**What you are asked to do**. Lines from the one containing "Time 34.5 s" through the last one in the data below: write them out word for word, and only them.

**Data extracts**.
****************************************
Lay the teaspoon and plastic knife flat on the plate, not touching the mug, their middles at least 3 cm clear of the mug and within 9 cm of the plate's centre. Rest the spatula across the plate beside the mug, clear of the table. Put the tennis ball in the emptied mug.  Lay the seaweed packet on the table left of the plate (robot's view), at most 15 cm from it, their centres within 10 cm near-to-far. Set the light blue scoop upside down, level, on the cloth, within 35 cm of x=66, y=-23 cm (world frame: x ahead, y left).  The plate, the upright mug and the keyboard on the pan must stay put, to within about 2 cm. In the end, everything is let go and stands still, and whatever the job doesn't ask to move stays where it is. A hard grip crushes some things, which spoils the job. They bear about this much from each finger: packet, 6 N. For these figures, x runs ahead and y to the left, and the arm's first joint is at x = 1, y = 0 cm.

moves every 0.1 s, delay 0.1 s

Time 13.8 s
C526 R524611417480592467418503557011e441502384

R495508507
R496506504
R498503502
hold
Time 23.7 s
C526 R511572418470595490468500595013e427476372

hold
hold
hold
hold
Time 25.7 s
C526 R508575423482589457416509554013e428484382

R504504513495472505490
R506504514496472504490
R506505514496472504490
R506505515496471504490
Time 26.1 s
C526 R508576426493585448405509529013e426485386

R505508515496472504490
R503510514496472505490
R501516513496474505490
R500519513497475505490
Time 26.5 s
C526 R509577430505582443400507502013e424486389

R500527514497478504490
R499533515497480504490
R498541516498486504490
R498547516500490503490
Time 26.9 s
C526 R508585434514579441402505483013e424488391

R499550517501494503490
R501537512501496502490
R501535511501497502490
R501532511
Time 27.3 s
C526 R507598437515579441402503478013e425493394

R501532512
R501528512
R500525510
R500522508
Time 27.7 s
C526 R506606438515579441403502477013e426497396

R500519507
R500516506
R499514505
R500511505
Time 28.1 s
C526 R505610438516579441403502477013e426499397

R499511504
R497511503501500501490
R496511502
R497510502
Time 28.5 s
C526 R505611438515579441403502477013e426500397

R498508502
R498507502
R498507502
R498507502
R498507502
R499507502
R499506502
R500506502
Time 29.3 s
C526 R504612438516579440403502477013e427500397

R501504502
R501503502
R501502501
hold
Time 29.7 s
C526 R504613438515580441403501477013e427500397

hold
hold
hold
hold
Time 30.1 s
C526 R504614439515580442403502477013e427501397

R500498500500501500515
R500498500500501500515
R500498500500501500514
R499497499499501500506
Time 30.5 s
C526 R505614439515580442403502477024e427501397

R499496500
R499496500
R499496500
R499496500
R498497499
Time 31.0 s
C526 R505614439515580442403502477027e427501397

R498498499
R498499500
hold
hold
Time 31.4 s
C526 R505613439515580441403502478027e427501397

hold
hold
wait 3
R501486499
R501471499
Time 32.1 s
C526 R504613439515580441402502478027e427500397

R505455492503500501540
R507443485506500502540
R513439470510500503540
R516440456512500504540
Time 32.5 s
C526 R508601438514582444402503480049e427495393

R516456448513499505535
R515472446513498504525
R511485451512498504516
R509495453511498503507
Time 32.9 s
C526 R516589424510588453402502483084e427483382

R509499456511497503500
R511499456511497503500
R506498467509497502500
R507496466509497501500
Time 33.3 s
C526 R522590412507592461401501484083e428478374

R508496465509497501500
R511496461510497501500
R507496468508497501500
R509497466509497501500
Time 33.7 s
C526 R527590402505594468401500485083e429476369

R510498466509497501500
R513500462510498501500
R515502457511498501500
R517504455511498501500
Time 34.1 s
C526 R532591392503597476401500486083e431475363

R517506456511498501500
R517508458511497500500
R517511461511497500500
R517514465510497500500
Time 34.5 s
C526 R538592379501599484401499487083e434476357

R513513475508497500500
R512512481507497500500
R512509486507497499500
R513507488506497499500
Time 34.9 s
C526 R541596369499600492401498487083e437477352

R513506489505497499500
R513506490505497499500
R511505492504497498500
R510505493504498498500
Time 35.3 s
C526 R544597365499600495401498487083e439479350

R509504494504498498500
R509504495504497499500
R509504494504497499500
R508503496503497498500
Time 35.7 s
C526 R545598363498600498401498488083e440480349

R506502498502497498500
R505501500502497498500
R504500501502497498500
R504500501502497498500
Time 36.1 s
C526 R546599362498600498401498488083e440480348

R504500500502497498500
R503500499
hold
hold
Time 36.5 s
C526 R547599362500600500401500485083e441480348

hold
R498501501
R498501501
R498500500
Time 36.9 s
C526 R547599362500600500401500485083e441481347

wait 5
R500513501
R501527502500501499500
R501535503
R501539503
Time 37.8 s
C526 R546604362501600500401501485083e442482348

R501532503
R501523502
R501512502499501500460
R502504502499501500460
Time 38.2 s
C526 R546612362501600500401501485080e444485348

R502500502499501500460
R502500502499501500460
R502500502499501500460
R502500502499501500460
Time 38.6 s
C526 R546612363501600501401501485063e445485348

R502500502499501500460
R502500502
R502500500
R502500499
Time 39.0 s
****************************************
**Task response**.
Time 34.5 s
C526 R538592379501599484401499487083e434476357

R513513475508497500500
R512512481507497500500
R512509486507497499500
R513507488506497499500
Time 34.9 s
C526 R541596369499600492401498487083e437477352

R513506489505497499500
R513506490505497499500
R511505492504497498500
R510505493504498498500
Time 35.3 s
C526 R544597365499600495401498487083e439479350

R509504494504498498500
R509504495504497499500
R509504494504497499500
R508503496503497498500
Time 35.7 s
C526 R545598363498600498401498488083e440480349

R506502498502497498500
R505501500502497498500
R504500501502497498500
R504500501502497498500
Time 36.1 s
C526 R546599362498600498401498488083e440480348

R504500500502497498500
R503500499
hold
hold
Time 36.5 s
C526 R547599362500600500401500485083e441480348

hold
R498501501
R498501501
R498500500
Time 36.9 s
C526 R547599362500600500401500485083e441481347

wait 5
R500513501
R501527502500501499500
R501535503
R501539503
Time 37.8 s
C526 R546604362501600500401501485083e442482348

R501532503
R501523502
R501512502499501500460
R502504502499501500460
Time 38.2 s
C526 R546612362501600500401501485080e444485348

R502500502499501500460
R502500502499501500460
R502500502499501500460
R502500502499501500460
Time 38.6 s
C526 R546612363501600501401501485063e445485348

R502500502499501500460
R502500502
R502500500
R502500499
Time 39.0 s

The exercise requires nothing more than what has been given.